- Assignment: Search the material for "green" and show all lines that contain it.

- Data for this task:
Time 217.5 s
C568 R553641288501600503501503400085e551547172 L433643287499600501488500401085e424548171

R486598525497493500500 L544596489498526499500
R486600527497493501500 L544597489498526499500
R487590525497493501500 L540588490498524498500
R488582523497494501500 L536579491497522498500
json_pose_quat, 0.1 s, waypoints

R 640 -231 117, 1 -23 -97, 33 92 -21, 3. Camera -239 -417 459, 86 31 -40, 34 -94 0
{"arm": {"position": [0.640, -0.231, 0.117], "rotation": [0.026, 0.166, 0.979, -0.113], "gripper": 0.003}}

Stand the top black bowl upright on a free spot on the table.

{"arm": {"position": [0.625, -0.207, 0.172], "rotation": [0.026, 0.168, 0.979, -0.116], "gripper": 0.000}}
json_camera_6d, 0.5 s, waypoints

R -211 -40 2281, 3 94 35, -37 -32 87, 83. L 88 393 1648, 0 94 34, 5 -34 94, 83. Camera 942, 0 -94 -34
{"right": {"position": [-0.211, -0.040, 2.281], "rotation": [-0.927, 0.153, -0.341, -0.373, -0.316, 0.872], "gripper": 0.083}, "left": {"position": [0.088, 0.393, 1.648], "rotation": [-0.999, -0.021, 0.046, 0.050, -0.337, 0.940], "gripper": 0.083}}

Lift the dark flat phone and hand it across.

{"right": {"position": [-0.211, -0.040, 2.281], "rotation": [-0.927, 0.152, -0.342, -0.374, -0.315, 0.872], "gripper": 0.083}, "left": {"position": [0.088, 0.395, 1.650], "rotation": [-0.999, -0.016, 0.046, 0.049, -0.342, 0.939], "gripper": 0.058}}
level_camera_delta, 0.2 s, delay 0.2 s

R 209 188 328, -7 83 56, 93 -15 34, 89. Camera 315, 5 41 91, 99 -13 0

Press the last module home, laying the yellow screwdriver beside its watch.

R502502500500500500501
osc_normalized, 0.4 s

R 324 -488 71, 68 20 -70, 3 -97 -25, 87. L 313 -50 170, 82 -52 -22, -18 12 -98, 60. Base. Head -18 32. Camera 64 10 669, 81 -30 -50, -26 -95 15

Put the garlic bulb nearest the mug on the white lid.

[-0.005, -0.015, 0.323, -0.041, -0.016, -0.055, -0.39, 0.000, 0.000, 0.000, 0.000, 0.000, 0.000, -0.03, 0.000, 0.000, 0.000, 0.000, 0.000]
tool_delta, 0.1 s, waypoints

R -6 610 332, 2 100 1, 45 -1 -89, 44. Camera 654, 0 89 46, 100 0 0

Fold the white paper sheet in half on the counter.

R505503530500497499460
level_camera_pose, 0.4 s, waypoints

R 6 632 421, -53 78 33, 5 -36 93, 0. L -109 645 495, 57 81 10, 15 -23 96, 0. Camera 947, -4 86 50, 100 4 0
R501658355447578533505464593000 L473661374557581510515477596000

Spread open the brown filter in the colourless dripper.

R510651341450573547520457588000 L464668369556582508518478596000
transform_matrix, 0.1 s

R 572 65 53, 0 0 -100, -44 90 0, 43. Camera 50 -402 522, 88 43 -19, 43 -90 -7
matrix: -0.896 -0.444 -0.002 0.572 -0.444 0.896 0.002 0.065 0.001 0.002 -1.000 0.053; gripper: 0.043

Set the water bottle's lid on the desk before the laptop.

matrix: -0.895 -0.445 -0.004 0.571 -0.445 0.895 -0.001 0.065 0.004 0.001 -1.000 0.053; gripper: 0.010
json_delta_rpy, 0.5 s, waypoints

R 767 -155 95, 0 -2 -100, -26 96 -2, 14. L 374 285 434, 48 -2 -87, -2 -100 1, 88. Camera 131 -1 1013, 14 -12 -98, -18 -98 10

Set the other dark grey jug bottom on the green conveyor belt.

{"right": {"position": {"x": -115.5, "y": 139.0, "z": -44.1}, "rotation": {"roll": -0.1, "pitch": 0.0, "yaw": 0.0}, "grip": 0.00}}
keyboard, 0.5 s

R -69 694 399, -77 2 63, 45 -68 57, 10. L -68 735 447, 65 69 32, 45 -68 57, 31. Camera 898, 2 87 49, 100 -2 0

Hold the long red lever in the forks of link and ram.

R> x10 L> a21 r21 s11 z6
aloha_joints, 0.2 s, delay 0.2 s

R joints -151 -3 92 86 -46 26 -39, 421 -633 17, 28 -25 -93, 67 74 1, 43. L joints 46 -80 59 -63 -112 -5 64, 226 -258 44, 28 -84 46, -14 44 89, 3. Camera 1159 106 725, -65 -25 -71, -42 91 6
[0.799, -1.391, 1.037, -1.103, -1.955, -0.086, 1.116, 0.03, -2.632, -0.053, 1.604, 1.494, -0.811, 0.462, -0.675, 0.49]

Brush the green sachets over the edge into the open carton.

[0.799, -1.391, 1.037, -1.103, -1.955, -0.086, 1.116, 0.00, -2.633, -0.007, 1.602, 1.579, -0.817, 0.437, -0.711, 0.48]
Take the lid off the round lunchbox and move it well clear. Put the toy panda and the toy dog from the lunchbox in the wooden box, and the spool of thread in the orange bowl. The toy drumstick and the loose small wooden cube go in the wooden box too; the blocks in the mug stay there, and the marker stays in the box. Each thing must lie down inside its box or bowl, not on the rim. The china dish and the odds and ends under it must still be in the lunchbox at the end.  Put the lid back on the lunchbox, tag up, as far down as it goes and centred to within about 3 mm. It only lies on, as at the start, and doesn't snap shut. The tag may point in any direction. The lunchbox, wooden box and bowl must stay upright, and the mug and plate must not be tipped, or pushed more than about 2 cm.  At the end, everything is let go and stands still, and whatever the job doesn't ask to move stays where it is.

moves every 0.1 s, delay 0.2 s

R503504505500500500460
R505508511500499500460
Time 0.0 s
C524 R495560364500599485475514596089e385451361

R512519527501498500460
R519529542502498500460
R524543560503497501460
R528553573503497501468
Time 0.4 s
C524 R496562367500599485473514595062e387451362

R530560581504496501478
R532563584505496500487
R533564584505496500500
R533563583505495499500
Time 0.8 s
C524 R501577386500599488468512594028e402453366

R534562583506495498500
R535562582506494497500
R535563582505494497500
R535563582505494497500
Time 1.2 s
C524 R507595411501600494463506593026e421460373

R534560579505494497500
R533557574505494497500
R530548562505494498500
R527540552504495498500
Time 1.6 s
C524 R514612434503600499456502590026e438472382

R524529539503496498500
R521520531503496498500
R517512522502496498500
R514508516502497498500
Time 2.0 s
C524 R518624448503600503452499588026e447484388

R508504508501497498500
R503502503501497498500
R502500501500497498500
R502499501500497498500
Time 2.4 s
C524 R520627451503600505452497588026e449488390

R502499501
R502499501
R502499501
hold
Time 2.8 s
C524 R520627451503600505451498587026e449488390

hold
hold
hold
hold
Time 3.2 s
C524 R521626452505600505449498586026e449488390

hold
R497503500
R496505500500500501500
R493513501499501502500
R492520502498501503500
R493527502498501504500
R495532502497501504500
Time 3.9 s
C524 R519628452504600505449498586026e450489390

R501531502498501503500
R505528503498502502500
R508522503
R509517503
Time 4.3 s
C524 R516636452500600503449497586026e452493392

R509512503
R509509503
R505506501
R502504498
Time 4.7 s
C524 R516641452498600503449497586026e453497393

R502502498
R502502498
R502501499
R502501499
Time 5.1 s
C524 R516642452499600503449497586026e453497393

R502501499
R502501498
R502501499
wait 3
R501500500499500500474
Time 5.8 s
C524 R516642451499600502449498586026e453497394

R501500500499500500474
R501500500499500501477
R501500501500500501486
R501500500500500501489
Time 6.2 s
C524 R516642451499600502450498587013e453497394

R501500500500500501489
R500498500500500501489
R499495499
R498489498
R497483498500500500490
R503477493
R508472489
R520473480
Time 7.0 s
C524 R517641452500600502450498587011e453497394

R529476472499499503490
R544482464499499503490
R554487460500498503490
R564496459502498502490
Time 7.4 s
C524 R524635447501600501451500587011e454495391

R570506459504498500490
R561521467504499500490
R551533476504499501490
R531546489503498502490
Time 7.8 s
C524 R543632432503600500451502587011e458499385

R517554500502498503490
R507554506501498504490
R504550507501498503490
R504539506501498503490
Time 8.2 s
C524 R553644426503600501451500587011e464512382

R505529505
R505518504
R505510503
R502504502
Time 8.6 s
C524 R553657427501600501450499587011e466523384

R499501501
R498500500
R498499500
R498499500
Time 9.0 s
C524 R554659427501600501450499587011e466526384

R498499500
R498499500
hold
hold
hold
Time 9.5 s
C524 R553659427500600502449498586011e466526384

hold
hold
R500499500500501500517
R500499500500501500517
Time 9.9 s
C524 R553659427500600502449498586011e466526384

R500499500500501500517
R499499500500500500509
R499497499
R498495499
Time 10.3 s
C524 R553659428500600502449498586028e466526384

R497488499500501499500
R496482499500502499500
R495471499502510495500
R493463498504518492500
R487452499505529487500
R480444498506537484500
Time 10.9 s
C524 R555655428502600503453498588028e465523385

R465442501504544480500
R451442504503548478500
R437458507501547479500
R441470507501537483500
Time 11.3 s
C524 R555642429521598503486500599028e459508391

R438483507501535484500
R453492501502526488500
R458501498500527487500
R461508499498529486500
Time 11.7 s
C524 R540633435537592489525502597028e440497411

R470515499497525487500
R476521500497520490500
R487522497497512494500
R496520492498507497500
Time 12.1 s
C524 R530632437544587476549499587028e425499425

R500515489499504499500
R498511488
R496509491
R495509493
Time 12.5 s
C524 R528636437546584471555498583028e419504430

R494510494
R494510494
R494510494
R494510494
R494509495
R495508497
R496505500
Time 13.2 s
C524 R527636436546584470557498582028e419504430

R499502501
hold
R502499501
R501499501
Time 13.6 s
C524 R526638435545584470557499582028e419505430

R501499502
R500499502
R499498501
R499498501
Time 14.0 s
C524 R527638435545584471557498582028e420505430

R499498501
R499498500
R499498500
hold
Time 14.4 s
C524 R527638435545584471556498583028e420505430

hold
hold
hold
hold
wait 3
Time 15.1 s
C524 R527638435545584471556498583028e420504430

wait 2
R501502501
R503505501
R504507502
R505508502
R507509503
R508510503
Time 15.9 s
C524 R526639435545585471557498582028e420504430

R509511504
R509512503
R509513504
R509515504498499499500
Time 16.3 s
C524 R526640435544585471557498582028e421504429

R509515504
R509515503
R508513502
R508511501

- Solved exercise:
Set the other dark grey jug bottom on the green conveyor belt.
Brush the green sachets over the edge into the open carton.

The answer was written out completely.